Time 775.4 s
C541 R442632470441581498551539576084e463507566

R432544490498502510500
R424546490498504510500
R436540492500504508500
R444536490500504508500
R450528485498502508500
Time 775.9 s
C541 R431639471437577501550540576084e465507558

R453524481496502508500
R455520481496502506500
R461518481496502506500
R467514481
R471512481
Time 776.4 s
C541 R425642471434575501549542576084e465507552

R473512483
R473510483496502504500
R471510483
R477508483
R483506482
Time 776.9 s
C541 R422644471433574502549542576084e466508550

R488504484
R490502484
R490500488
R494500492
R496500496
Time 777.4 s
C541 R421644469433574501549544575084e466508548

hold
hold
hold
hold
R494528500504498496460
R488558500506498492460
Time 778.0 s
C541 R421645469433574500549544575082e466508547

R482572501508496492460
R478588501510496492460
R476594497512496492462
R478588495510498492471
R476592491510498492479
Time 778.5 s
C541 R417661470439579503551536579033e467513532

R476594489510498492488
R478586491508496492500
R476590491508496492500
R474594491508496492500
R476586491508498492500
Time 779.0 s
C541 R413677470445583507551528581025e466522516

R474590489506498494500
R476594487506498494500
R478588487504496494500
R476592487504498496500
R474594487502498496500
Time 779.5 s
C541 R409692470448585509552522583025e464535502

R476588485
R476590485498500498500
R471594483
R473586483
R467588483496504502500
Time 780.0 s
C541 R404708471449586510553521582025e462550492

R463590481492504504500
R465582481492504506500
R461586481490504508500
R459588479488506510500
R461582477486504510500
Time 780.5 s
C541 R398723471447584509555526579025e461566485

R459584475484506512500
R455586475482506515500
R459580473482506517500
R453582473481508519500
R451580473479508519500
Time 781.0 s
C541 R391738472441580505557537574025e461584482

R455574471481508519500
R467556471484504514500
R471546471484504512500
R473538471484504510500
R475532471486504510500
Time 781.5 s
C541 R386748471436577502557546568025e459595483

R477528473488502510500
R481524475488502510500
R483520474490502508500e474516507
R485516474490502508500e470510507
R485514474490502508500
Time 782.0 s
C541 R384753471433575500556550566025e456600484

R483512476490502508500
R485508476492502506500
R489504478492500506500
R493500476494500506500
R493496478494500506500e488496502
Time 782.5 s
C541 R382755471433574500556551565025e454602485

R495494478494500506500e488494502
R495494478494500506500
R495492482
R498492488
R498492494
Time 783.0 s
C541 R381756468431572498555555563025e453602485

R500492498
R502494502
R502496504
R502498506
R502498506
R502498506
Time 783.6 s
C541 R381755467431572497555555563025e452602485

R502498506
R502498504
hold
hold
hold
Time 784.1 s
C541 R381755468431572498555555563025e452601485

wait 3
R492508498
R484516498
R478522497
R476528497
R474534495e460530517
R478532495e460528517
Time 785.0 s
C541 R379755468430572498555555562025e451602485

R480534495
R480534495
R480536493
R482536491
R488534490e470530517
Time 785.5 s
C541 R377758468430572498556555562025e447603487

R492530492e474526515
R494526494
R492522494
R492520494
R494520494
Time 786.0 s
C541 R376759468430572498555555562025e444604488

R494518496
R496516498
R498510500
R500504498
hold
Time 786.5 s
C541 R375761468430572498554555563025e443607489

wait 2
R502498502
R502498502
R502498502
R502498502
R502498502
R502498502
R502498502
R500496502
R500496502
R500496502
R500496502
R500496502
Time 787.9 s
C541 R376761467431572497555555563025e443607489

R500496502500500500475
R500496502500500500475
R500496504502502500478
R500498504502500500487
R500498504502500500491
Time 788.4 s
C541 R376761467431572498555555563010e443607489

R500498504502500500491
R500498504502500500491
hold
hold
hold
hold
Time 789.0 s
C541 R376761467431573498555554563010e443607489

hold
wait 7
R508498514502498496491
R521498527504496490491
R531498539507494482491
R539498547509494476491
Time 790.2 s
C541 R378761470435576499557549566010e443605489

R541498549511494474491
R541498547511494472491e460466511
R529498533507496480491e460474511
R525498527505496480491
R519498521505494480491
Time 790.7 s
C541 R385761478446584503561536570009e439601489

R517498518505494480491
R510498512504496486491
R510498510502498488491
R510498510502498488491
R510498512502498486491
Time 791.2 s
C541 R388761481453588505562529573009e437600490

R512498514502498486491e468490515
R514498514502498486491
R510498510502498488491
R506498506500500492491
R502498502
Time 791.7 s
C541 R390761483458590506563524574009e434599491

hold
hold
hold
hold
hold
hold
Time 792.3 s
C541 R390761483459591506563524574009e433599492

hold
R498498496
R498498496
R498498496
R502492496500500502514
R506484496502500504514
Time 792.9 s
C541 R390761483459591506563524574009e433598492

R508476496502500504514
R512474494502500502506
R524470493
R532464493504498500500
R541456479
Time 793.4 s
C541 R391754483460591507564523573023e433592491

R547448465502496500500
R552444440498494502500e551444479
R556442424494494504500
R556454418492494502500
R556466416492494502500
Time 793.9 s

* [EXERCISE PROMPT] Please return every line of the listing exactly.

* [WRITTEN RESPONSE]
Time 775.4 s
C541 R442632470441581498551539576084e463507566

R432544490498502510500
R424546490498504510500
R436540492500504508500
R444536490500504508500
R450528485498502508500
Time 775.9 s
C541 R431639471437577501550540576084e465507558

R453524481496502508500
R455520481496502506500
R461518481496502506500
R467514481
R471512481
Time 776.4 s
C541 R425642471434575501549542576084e465507552

R473512483
R473510483496502504500
R471510483
R477508483
R483506482
Time 776.9 s
C541 R422644471433574502549542576084e466508550

R488504484
R490502484
R490500488
R494500492
R496500496
Time 777.4 s
C541 R421644469433574501549544575084e466508548

hold
hold
hold
hold
R494528500504498496460
R488558500506498492460
Time 778.0 s
C541 R421645469433574500549544575082e466508547

R482572501508496492460
R478588501510496492460
R476594497512496492462
R478588495510498492471
R476592491510498492479
Time 778.5 s
C541 R417661470439579503551536579033e467513532

R476594489510498492488
R478586491508496492500
R476590491508496492500
R474594491508496492500
R476586491508498492500
Time 779.0 s
C541 R413677470445583507551528581025e466522516

R474590489506498494500
R476594487506498494500
R478588487504496494500
R476592487504498496500
R474594487502498496500
Time 779.5 s
C541 R409692470448585509552522583025e464535502

R476588485
R476590485498500498500
R471594483
R473586483
R467588483496504502500
Time 780.0 s
C541 R404708471449586510553521582025e462550492

R463590481492504504500
R465582481492504506500
R461586481490504508500
R459588479488506510500
R461582477486504510500
Time 780.5 s
C541 R398723471447584509555526579025e461566485

R459584475484506512500
R455586475482506515500
R459580473482506517500
R453582473481508519500
R451580473479508519500
Time 781.0 s
C541 R391738472441580505557537574025e461584482

R455574471481508519500
R467556471484504514500
R471546471484504512500
R473538471484504510500
R475532471486504510500
Time 781.5 s
C541 R386748471436577502557546568025e459595483

R477528473488502510500
R481524475488502510500
R483520474490502508500e474516507
R485516474490502508500e470510507
R485514474490502508500
Time 782.0 s
C541 R384753471433575500556550566025e456600484

R483512476490502508500
R485508476492502506500
R489504478492500506500
R493500476494500506500
R493496478494500506500e488496502
Time 782.5 s
C541 R382755471433574500556551565025e454602485

R495494478494500506500e488494502
R495494478494500506500
R495492482
R498492488
R498492494
Time 783.0 s
C541 R381756468431572498555555563025e453602485

R500492498
R502494502
R502496504
R502498506
R502498506
R502498506
Time 783.6 s
C541 R381755467431572497555555563025e452602485

R502498506
R502498504
hold
hold
hold
Time 784.1 s
C541 R381755468431572498555555563025e452601485

wait 3
R492508498
R484516498
R478522497
R476528497
R474534495e460530517
R478532495e460528517
Time 785.0 s
C541 R379755468430572498555555562025e451602485

R480534495
R480534495
R480536493
R482536491
R488534490e470530517
Time 785.5 s
C541 R377758468430572498556555562025e447603487

R492530492e474526515
R494526494
R492522494
R492520494
R494520494
Time 786.0 s
C541 R376759468430572498555555562025e444604488

R494518496
R496516498
R498510500
R500504498
hold
Time 786.5 s
C541 R375761468430572498554555563025e443607489

wait 2
R502498502
R502498502
R502498502
R502498502
R502498502
R502498502
R502498502
R500496502
R500496502
R500496502
R500496502
R500496502
Time 787.9 s
C541 R376761467431572497555555563025e443607489

R500496502500500500475
R500496502500500500475
R500496504502502500478
R500498504502500500487
R500498504502500500491
Time 788.4 s
C541 R376761467431572498555555563010e443607489

R500498504502500500491
R500498504502500500491
hold
hold
hold
hold
Time 789.0 s
C541 R376761467431573498555554563010e443607489

hold
wait 7
R508498514502498496491
R521498527504496490491
R531498539507494482491
R539498547509494476491
Time 790.2 s
C541 R378761470435576499557549566010e443605489

R541498549511494474491
R541498547511494472491e460466511
R529498533507496480491e460474511
R525498527505496480491
R519498521505494480491
Time 790.7 s
C541 R385761478446584503561536570009e439601489

R517498518505494480491
R510498512504496486491
R510498510502498488491
R510498510502498488491
R510498512502498486491
Time 791.2 s
C541 R388761481453588505562529573009e437600490

R512498514502498486491e468490515
R514498514502498486491
R510498510502498488491
R506498506500500492491
R502498502
Time 791.7 s
C541 R390761483458590506563524574009e434599491

hold
hold
hold
hold
hold
hold
Time 792.3 s
C541 R390761483459591506563524574009e433599492

hold
R498498496
R498498496
R498498496
R502492496500500502514
R506484496502500504514
Time 792.9 s
C541 R390761483459591506563524574009e433598492

R508476496502500504514
R512474494502500502506
R524470493
R532464493504498500500
R541456479
Time 793.4 s
C541 R391754483460591507564523573023e433592491

R547448465502496500500
R552444440498494502500e551444479
R556442424494494504500
R556454418492494502500
R556466416492494502500
Time 793.9 s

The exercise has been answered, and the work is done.